Une fois les compétences artisanales acquises, il faut les fonds pour entreprendre. Issue d’une famille modeste, la presque quadragénaire démarre de zéro. « Ma détermination a mené au fait que Passion givrée existe encore aujourd’hui. » Etre entrepreneur, c’est porter plusieurs casquettes qui peuvent s’avérer pesantes. « On connaît notre métier. Le mien, c’est de fabriquer des glaces, de faire rêver, travailler les saveurs et textures. » Rien à voir avec les complexes dossiers administratifs requis pour bénéficier d’une aide financière. « J’ai eu du mal à croire que mon dossier ait été accepté. Sans le programme Leader, je n’aurai jamais réussi à avoir ce magnifique site. » Une caractéristique que le fond Leader soutient est le circuit court. Or, c’est auprès d’exploitants locaux que la chef d’entreprise s’approvisionne pour confectionner ses glaces parfums péyi : fleur d’atoumo, thé péyi, gwozey péyi passion ou encore mangue julie. Pour créer des parfums, sa seule limite est la saisonnalité. Tous les mois, de nouvelles créations sortent du laboratoire. « Mon cerveau est en ébullition en permanence. » Elle concède qu’une qualité de service irréprochable demande beaucoup d’engagement.

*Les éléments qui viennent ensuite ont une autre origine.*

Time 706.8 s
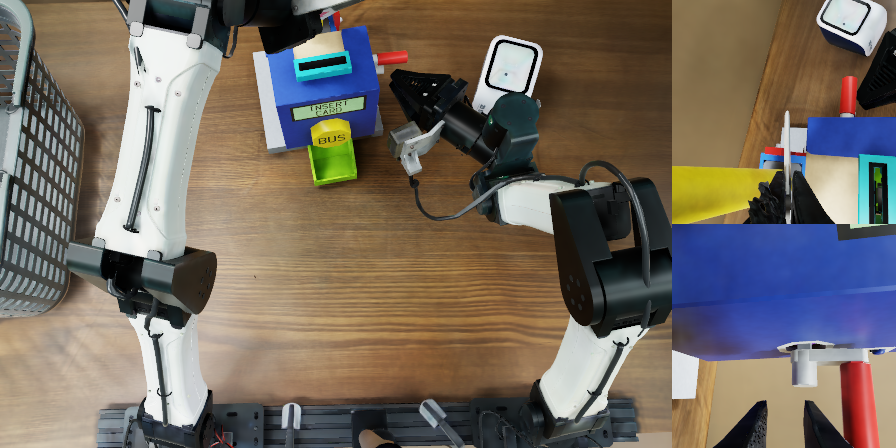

Aujourd’hui, Passion givrée occupe une ancienne maison coloniale redécorée sur le thème de la gourmandise. Il y a huit ans, tout débutait dans un petit laboratoire équipé de machines achetées sur les fonds propres de Bénédicte Monlouis-Félicité. Elle parvient à concrétiser son objectif en ouvrant une boutique à Fort-de-France. Malheureusement pour la jeune femme, c’était en 2020. Elle tient malgré tout trois ans. C’est alors qu’elle est bénéficiaire du fonds Leader. Cet apport financier lui permet de déménager à Schœlcher. « La vie est faite d’embûches pour éprouver la motivation. C’est une remise en question incessante. Mais on continue à avancer la tête haute. » La très affable Bénédicte Monlouis-Félicité est aussi une hyper active. « Je suis très accessible pour ma clientèle et les gens en général. Je suis tout le temps dans la boutique. Je mets la main à la pâte. Je fais le service aussi. » La chef d’entreprise est en production et au service.